Primarily a distributed Layer 2 Direct Server Return (DSR) Layer 4 load balancer (L4LB) for Linux using XDP/eBPF.
Consists of:
- A kernel-level load balancing scheduler (using eBPF/XDP) and userland library API to manipulate entries (data-plane).
- A library to perform checks on backend servers and mark nodes/VIPs as healthy, used to control the data-plane.
- A BGP implementation to advertise healthy VIPs to routers.
- A commannd line application which uses the above services to provide a redundant load balancing solution.
Currently, the main target is the command line application which can be used to create an out-of-the-box appliance: the vc5
binary.
The BGP and health check libraries could be used with a separate balancing solution such as IPVS to create a NAT-based balancer (see https://github.com/davidcoles/stayinalived and docs/integration.md) and development should proceed to make this easier.
Currently you would be best advised to use the binary/code from the latest release rather than HEAD.

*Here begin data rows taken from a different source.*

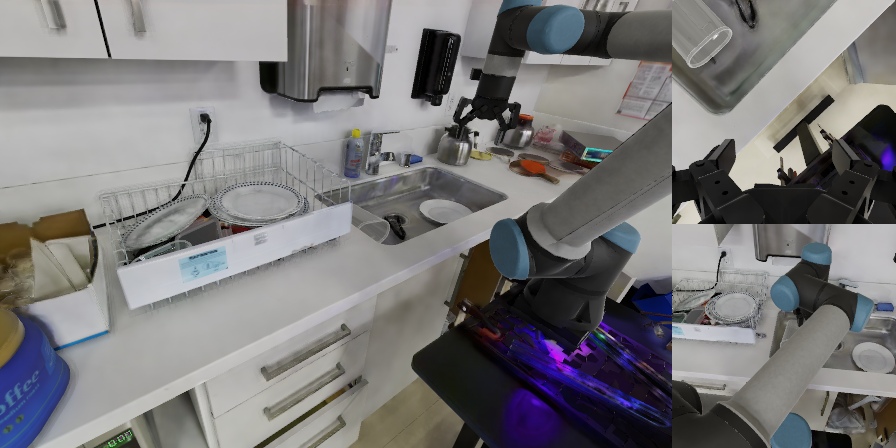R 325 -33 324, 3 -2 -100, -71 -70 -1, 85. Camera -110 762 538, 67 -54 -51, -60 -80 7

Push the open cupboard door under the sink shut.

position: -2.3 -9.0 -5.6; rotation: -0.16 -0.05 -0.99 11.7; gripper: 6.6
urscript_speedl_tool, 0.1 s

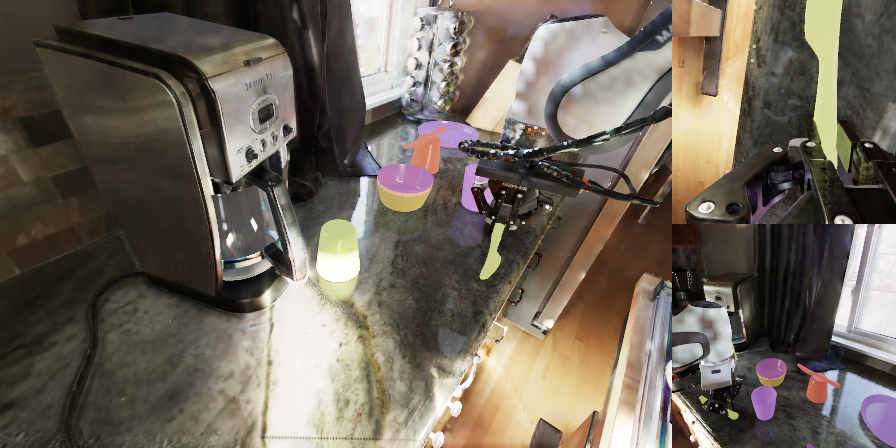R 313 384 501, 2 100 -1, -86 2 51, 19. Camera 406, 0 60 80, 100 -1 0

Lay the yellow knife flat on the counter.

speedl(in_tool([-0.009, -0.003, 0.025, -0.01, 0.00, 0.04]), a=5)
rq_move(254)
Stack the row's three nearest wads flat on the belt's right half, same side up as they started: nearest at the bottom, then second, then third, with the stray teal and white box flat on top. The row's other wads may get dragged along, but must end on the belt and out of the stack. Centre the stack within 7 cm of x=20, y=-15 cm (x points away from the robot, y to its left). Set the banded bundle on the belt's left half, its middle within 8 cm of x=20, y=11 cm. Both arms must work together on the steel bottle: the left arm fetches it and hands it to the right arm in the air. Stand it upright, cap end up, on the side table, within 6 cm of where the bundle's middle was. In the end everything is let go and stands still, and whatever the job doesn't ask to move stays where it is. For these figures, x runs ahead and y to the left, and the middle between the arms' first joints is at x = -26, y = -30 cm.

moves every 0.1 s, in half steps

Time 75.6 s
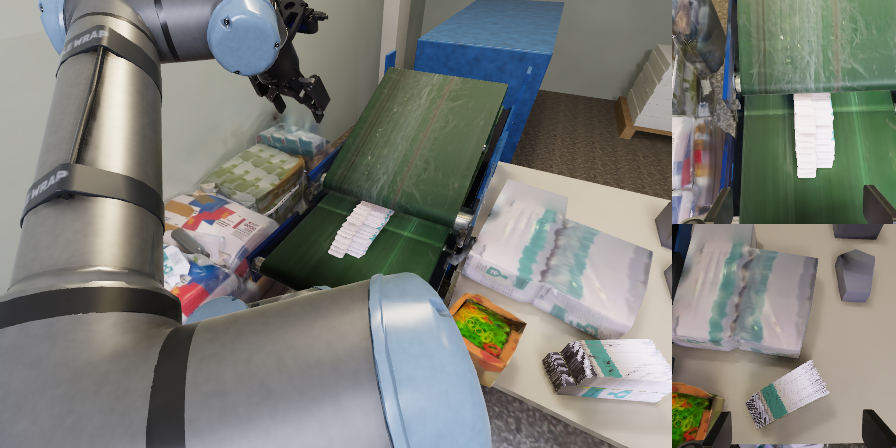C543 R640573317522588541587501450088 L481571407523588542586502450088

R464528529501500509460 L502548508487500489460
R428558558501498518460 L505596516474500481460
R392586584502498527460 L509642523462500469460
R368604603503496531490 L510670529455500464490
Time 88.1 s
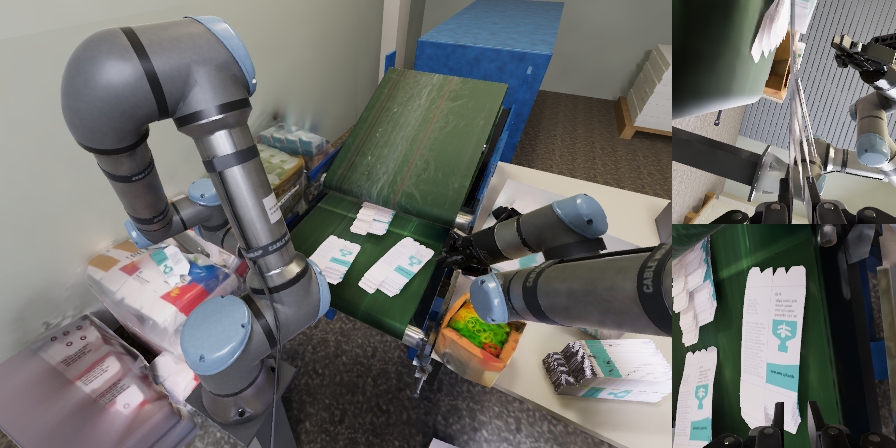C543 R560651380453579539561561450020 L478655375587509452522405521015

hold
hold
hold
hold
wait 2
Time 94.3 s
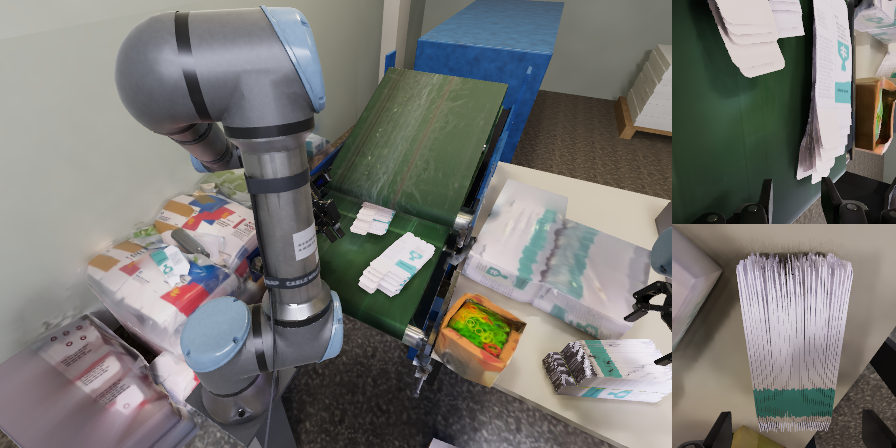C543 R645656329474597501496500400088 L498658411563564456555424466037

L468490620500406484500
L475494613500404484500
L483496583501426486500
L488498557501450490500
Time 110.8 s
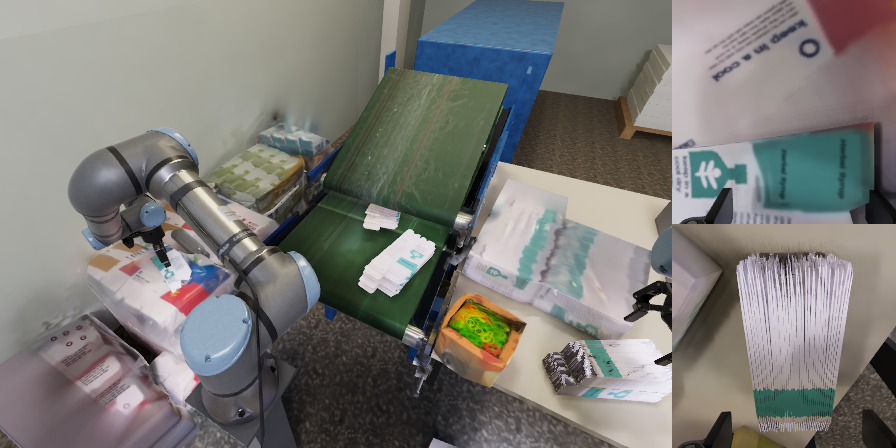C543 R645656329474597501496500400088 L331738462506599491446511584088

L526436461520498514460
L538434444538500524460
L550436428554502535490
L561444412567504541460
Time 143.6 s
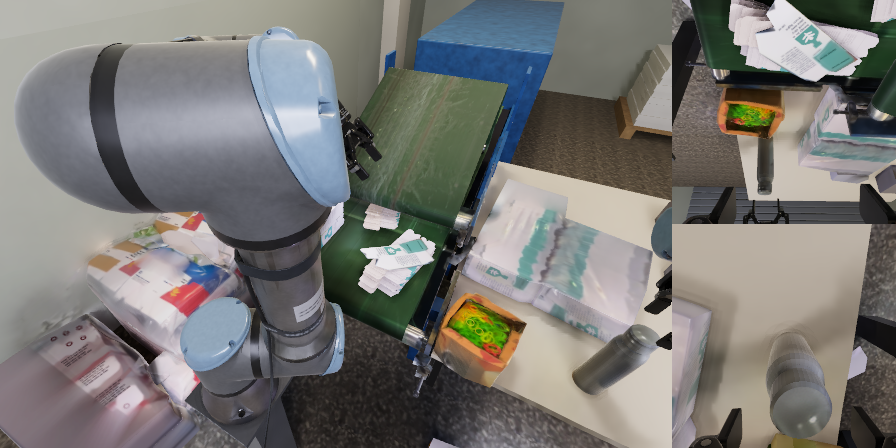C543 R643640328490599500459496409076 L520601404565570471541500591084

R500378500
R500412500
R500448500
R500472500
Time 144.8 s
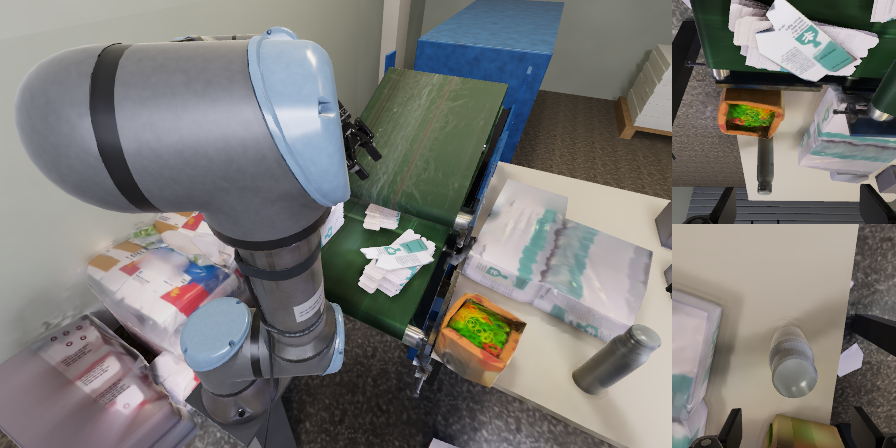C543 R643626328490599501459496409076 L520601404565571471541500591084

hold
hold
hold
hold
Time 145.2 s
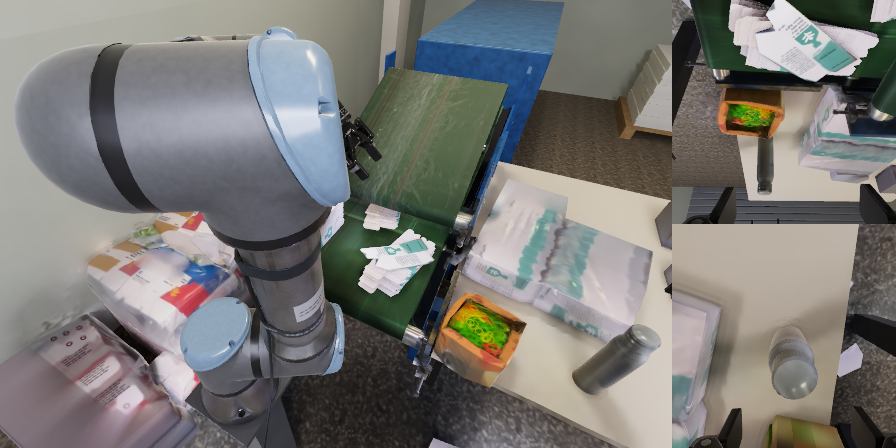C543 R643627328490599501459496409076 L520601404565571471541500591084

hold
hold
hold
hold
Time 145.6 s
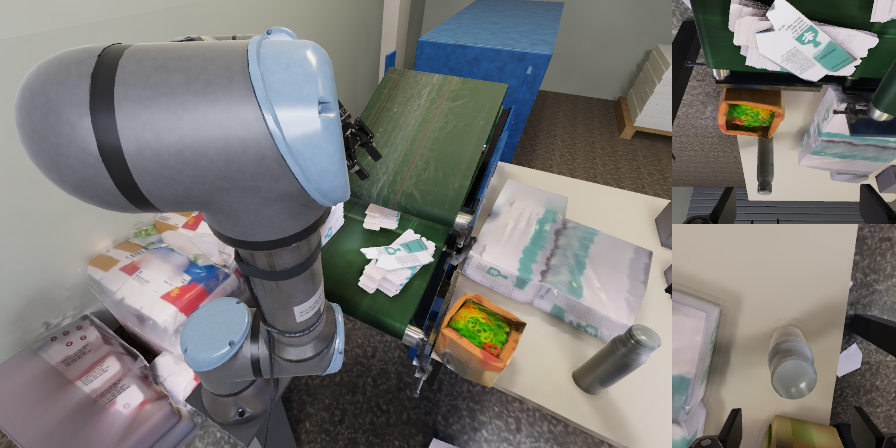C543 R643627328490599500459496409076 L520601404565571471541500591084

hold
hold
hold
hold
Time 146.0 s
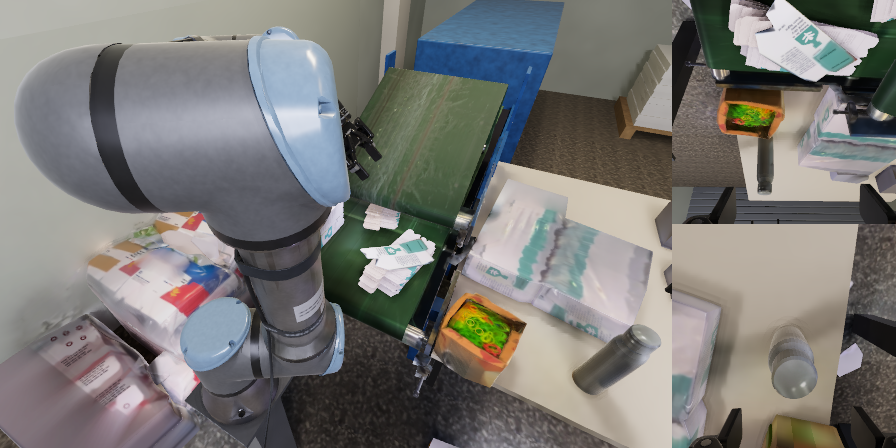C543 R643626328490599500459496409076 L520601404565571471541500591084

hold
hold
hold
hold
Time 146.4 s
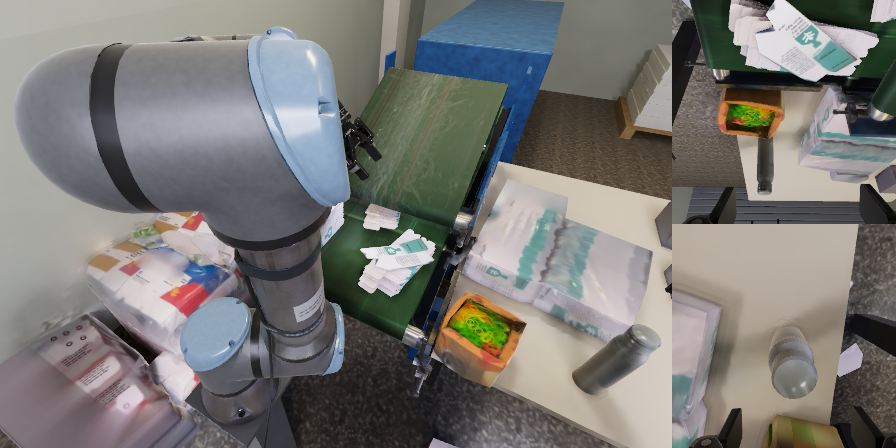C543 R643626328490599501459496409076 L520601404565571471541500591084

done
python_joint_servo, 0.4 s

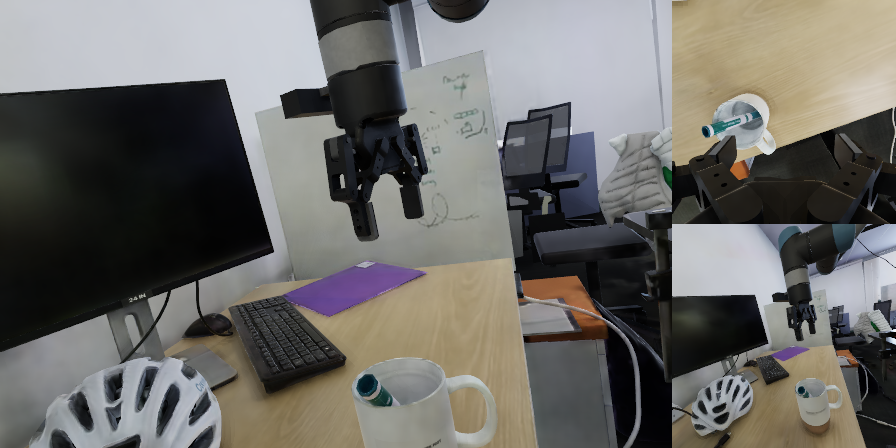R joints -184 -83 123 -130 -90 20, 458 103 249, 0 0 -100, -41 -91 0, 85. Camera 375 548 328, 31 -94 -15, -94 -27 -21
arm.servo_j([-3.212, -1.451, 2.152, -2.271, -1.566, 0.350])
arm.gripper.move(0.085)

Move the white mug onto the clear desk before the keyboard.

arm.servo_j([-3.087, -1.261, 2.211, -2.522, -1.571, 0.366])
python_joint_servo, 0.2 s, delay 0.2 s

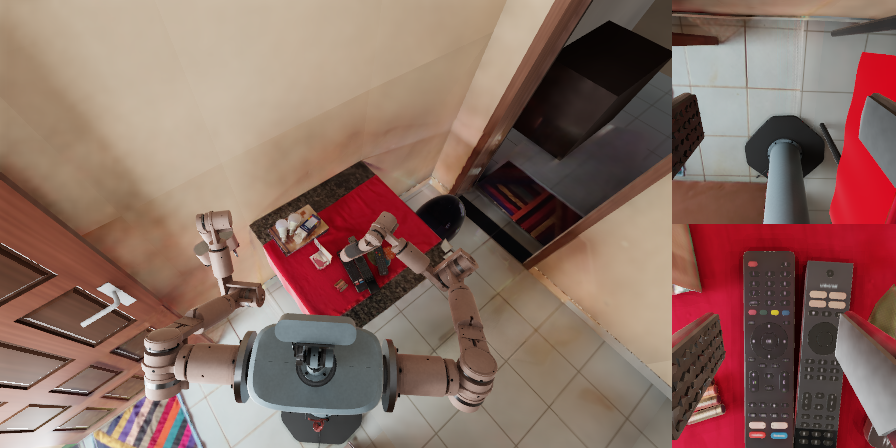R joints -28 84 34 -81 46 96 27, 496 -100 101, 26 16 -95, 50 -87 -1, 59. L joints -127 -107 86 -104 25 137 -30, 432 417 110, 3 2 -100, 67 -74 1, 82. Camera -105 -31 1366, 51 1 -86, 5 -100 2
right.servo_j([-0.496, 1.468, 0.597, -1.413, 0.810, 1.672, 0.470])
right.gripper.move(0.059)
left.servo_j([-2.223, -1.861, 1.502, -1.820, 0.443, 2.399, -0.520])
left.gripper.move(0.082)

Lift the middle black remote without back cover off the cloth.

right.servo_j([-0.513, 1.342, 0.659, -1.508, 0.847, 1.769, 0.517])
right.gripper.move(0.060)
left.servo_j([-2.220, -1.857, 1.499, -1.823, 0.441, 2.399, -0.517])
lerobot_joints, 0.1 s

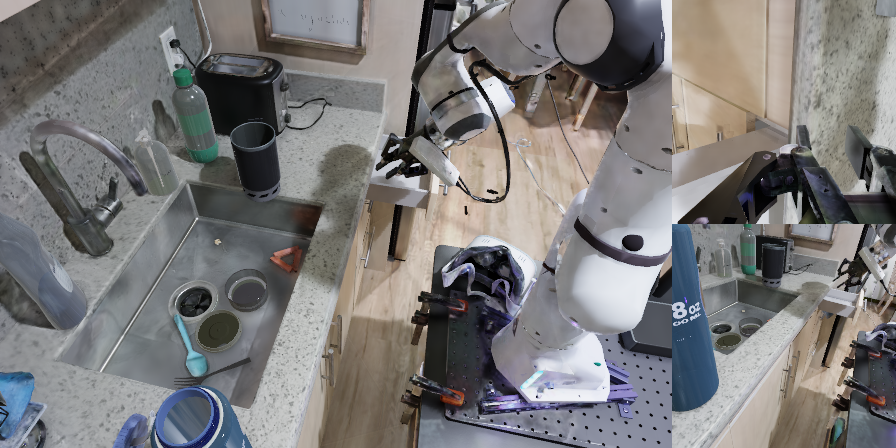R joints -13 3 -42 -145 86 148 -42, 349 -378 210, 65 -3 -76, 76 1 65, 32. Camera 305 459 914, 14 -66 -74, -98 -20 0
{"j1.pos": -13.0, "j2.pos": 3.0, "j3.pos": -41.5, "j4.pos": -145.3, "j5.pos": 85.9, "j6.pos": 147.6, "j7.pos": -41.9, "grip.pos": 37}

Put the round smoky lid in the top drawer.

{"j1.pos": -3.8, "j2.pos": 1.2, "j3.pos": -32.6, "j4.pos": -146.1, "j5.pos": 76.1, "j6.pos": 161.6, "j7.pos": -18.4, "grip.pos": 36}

If you think that this may be useful and have any questions/suggestions, feel free to contact me at [email protected] or raise a GitHub issue.
The code is hosted at GitHub, https://github.com/davidcoles/vc5
Clone with git clone https://github.com/davidcoles/vc5.git
Documentation and quick start guide with a video demonstration.
- ✅ Simple deployment with a single binary
- ✅ Stable backend selection with Maglev hashing algorithm
- ✅ Route health injection handled automatically; no need to run other software such as ExaBGP
- ✅ Minimally invasive; does not require any modification of iptables rules on server
- ✅ No modification of backend servers beyond adding the VIP to a loopback device
- ✅ Health-checks run against the VIP on backend servers, not their real addresses
- ✅ HTTP/HTTPS, half-open SYN probe and UDP/TCP DNS healthchecks built in
- ✅ As close as possible to line-rate 10Gbps performance
- ✅ In-kernel code execution with XDP/eBGP; native mode drivers avoid sk_buff allocation
- ✅ (D)DoS mitigation with fast early drop rules
- ✅ Multiple VLAN support
- ✅ Multiple NIC support for lower bandwidth/development applications
- ✅ Works with bonded network devices to support high-availibility/high-bandwidth
- ✅ Observability via a web console and Prometheus metrics
- 🚧 Simple API to enable embedding into your own project
- 🚧 Extension to support LVS/IPVS for non-DRS operation
This has mostly been tested using Icecast backend servers with clients pulling a mix of low and high bitrate streams (48kbps - 192kbps).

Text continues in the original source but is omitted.